IMHO we don't have to cater for mechanical teletypes any more.
This should have been sorted years ago, but there were commercial interests at play. I see MS has finally updated NotePad to read and write *nix and Mac files too.
Personally, we should have ditched <lf> years ago, along with autocorrect on phones - they always substitute something wrong when you're not looking
CR and LF are perfectly valid control characters with very specific actions so it is not their fault, don't blame them. It's the fault of all those that have misused them over these decades and left the mess behind. If I'm monitoring a value constantly in TAQOZ I need it to reuse the same line and overprint the old value rather than scrolling off the screen like crazy and making it hard to see the current value as well. If all terminals automatically went to a new line on a CR, how then could I keep the display on the same line.
Take this TAQOZ test code here
0 BEGIN CR DUP . 8 SPACES 1+ KEY UNTIL
This will continue to increment a value and display the result on the same line of the terminal. Just what I want and need.
Peter, the forth of 'C' is so strong, people do not want to understand the difference between CR and LF, even if most of them use IDEs helping with code indention by positioning the cursor in the same column in the next line when one hits enter.
Not at the beginning of the line. Very, very simple text-editors do just that.
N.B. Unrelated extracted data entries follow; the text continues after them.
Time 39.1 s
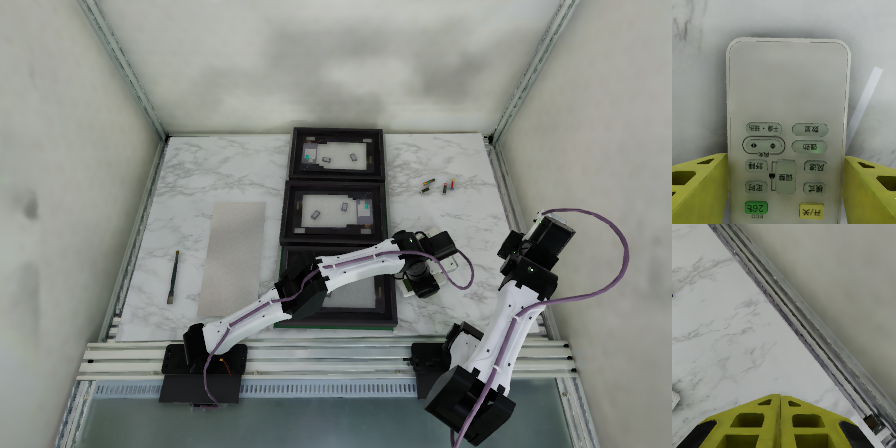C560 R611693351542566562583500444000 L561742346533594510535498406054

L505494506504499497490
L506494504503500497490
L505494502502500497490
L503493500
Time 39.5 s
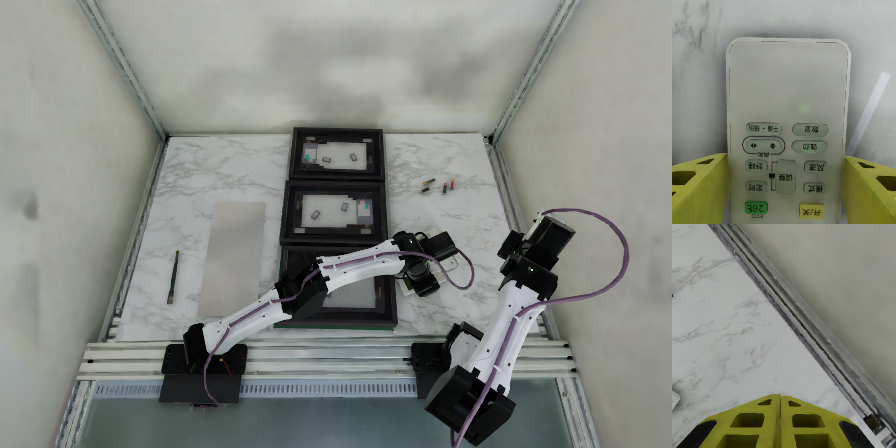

But if /n means CRLF one can not position the cursor in the next line without changing the horizontal position.
And if /r means CRLF one can not position the cursor on the beginning of a line without changing the vertical position.
The C language is very clear about the difference between carriage return and line feed. It has escape sequences for both: "\r" and "\n".
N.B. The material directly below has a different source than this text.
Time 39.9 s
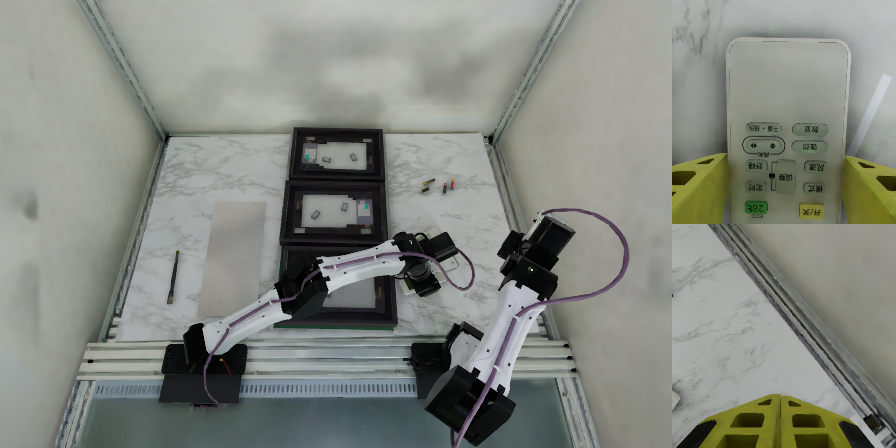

It has escape sequences for tab "\t", backspace "\b", etc and any other 8 bit character you like, e.g. "\x4F".
These are among the first things you learn when learning C.
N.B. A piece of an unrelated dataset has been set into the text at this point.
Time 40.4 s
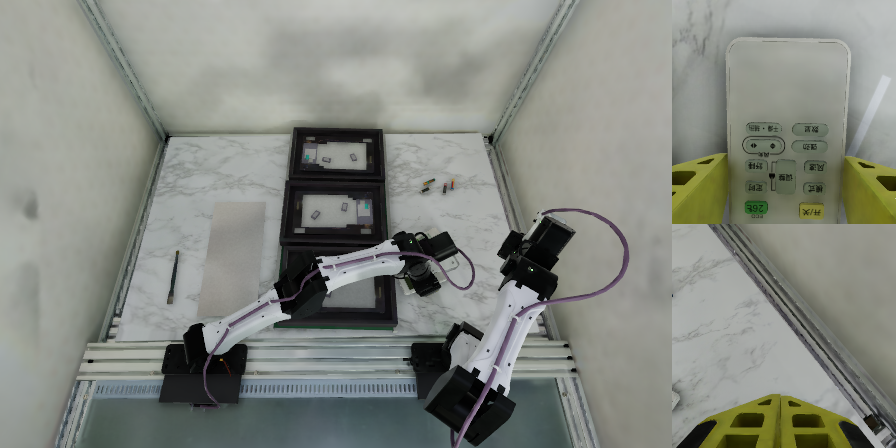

Now, what your operating system or whatever you send those strings to does with those characters is a totally other story and no end of chaos. What do you need to emit to get a new line? How much space is a TAB, etc.
And the cause of much confusion and error, as is the topic of this thread.
If only ASCII had a NEW LINE character, that meant "get me to the start of the next line", that would have saved a mass of confusion between Unix/Linux, DOS/Windows and Mac.
I consider the TAB to be mixed blessing. I like the way Propeller Tool handles it: spacing over by the amount I specify and not putting TAB characters in the text. Sometimes I download or copy/paste programs that mix TABs and spaces. If my TAB settings are not those of the original author, it's a total mess.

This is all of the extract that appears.